Labyrinth gardens are meant as a place for personal contemplation and renewal. See pictures of our outdoor labyrinth garden—and learn more about this increasingly popular “healing garden.”
What is a Labyrinth?
In a labyrinth, you follow a curving pathway that winds to a center. It is NOT a maze, which has false paths and dead ends. Labyrinths are not designed to be difficult to navigate. Once at the center, you simply take the same path out.
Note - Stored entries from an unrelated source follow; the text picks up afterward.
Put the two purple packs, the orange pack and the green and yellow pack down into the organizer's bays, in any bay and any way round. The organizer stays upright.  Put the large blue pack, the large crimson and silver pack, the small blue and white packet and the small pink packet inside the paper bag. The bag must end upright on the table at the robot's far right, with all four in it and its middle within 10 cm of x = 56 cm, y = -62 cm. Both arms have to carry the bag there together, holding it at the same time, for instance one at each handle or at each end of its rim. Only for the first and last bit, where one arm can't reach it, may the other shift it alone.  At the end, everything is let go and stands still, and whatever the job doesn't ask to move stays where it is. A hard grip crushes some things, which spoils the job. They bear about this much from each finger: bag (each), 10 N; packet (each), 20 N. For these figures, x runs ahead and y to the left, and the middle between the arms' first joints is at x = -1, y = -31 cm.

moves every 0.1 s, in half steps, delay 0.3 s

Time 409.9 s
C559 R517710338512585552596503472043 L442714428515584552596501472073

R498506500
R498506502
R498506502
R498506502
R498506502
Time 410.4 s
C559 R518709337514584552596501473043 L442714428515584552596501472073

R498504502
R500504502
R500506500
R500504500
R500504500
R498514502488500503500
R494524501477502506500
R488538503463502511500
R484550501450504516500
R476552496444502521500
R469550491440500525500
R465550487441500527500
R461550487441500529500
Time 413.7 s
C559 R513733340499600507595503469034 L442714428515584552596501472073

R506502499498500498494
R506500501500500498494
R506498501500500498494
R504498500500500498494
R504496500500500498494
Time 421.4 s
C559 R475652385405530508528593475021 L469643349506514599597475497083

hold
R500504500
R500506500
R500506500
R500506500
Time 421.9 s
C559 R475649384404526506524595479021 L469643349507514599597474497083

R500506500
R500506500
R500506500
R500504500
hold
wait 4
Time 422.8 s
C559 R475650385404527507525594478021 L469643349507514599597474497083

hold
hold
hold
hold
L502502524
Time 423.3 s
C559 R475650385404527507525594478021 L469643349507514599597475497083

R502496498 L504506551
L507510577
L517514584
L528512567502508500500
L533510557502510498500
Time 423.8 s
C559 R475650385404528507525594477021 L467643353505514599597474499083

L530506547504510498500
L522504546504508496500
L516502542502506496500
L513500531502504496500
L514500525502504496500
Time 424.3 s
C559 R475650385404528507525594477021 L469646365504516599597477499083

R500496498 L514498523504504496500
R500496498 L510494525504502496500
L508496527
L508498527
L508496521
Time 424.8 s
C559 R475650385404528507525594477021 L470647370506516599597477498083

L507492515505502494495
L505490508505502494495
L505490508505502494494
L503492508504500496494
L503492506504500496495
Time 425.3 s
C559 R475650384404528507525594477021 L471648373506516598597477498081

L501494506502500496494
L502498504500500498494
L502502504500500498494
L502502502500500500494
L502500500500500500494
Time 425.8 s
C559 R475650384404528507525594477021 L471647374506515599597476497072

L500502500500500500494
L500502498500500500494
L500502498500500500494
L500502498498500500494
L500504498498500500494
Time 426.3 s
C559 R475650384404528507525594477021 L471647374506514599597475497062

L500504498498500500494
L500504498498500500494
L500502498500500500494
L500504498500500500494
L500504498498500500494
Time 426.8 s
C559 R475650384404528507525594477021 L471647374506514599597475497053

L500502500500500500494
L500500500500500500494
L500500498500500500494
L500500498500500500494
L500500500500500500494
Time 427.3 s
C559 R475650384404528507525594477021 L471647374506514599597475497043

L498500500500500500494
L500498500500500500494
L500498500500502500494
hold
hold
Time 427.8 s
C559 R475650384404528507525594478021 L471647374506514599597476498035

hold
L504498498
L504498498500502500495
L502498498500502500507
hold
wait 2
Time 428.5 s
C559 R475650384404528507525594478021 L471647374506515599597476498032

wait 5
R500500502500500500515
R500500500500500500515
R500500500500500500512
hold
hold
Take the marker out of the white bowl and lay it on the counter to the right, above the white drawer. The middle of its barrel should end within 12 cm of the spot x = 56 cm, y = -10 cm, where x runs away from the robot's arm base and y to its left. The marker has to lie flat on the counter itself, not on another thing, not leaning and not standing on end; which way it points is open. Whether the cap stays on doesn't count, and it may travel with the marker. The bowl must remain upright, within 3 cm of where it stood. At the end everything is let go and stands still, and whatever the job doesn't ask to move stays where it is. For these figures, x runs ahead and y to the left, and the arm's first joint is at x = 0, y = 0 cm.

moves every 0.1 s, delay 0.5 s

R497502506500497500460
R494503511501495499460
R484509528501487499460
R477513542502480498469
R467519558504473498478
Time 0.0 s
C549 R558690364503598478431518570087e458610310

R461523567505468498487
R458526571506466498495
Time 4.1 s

Labyrinths have existed for centuries and may be best known from Greek mythology, which includes the tale of the architect Daedalus creating a labyrinth as a way to keep a monster—the Minotaur—from eating the children of Athens.
In the Middle Ages, labyrinths were often made on the floors of religious buildings. One of the most ancient labyrinths is built right into the floor of the Chartres Cathedral in France; it was meant to provide a meditative journey for body and spirit.
Today, labyrinths have experienced a resurgence of interest. Researchers at Harvard Medical School have found that walking a labyrinth can lower the breathing rate, blood pressure, and chronic pain as well as reduce stress levels and anxiety.
They are being built at hospitals, local churches, wellness centers, playgrounds, and prisons.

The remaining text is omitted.